Sunday 24 March 2019

Estimating Census Area income using open data and Alteryx Part I: Influencing variables and Correlation VS Random Forest

Hello and welcome to Open Citizen Data Scientist!

Today we will see possible ways to estimate which parts of a city are relatively better or worse off than average by using the census variables we gathered in our previous post along with available income open data on a city basis.





First of all, let's download the tax open data from here: http://www1.finanze.gov.it/finanze3/analisi_stat/index.php?opendata=yes
What we are looking for is "2017 a.i. 2016 / IRPEF / Persone fisiche / Tutte le tipologie di contribuenti", which will give us tax data on a city basis.

Let's load the file in Alteryx and select the columns we need, in this case we'll just take the following variables:


- Codice ISTAT Comune is the city code, which we'll need to link with the Census varibles.
- Denominazione Comune is the City name
- Sigla Provincia is the city's Province
- Regione is the City's Region
- Reddito imponibile - Frequenza is the amount of tax payers actually paying income
- Reddito imponibile - Ammontare in euro is the total amount of taxable income

Note that this is not what people is actually earning but only the taxable part. While not a perfect representation of income, this is still useful enough as people below the taxable threshold are mostly not earning enough for any meaningful living, which means they are usually dependent on someone else.

As a first cautionary note, this exercise is not meant to be an accurate representation of income for every area, just a relative estimate of what variables could indicate a certain area having a higher or lower income than average so if you happen to live in one of the analized areas don't assume to be able to use the resulting number to know how much people around you are actually earning!

Another cautionary note is that we're looking at income from 2016, while the census data is from 2011, meaning that there will be cities without census data, which will be ignored for this article's purpose.

We'll now simply estimate average income by dividing the total taxable income by the number of tax payers. Let's also sort it and see which cities are better off in average:


Some might have been expecting higher numbers or other cities on top, but remember this is just taxable income (missing at least 8000€ per person as income below that amount is not taxed, plus other exemptions I suppose) and not total income or wealth.

How do we link this data with the Census in a meaningful way?

We'll try two ways, the first one is checking deviation from average, while the second one will be using machine learning to estimate.

First of all, let's take our census data and average it by city:


Now that we have the averaged census values by city, we can do a simple correlation analysis between those and the average income via the Pearson correlation tool, from which we will take the 20 strongest variables, sorted by absolute value:


Looks like we have some decent correlations, although of course not all are useable as some are extremely correlated to each other (for example, maschi analfabeti is the number or illiterate males, which is a subdivision of analfabeti or illiterate people in general). Still, we have enough to pick some interesting variables.
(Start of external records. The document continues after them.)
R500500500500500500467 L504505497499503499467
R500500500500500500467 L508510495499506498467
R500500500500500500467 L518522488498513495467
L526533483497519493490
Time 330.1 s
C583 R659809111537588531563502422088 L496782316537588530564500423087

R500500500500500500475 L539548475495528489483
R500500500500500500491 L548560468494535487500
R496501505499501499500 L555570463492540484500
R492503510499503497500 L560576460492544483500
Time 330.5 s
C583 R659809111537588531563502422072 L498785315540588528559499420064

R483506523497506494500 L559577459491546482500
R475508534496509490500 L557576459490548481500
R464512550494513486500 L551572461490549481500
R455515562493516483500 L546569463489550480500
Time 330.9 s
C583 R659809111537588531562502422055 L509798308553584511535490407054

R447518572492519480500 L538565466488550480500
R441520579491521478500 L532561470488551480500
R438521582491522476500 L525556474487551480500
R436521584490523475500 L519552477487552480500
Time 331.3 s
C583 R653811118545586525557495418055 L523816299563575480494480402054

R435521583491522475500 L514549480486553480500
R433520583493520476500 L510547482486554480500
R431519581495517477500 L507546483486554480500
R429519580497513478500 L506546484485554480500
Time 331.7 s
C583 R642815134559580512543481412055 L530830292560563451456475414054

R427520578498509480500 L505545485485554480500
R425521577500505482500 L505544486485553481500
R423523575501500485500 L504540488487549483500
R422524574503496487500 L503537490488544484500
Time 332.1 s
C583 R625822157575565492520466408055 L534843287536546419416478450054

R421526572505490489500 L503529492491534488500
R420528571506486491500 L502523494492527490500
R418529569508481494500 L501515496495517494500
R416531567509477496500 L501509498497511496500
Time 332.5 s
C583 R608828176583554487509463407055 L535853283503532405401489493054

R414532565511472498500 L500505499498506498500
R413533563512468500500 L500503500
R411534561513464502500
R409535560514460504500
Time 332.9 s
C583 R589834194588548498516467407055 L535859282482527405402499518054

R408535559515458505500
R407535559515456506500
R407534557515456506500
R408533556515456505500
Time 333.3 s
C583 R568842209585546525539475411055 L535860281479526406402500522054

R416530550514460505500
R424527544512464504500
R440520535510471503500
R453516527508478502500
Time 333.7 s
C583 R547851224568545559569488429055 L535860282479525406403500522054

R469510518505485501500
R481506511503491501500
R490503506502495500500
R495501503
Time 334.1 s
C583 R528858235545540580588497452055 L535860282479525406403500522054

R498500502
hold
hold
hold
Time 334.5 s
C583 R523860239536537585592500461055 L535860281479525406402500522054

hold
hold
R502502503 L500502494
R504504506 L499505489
Next, we will join the census areas with the average values and calculate the ratios for some variables:


To calculate the income estimate we'll multiply the value by (1+ratio) where the correlation is positive and divide for the ones where it's negative.
Let's try with what happens with a few variables:


This is a first example of estimate, might be a little pessimistic as we put more negative correlation than positive but at least one district is quite a bit above average, so it might be possible that income is actually highly concentrated.

As you can see, the distribution is quite irregular and the extreme variations are likely because of the low number of variables and the very rough chosen method (which is better for far simpler distributions).
How would a more robust algorithm fare?

Let's try a Random Forest:

As setting, we'll use 500 trees, 90% of the records available for each tree and a minimum leaf size of 100 to lessen overfitting risk, using all census variables:


Definitely less extreme as variation, although how realistic is to be seen.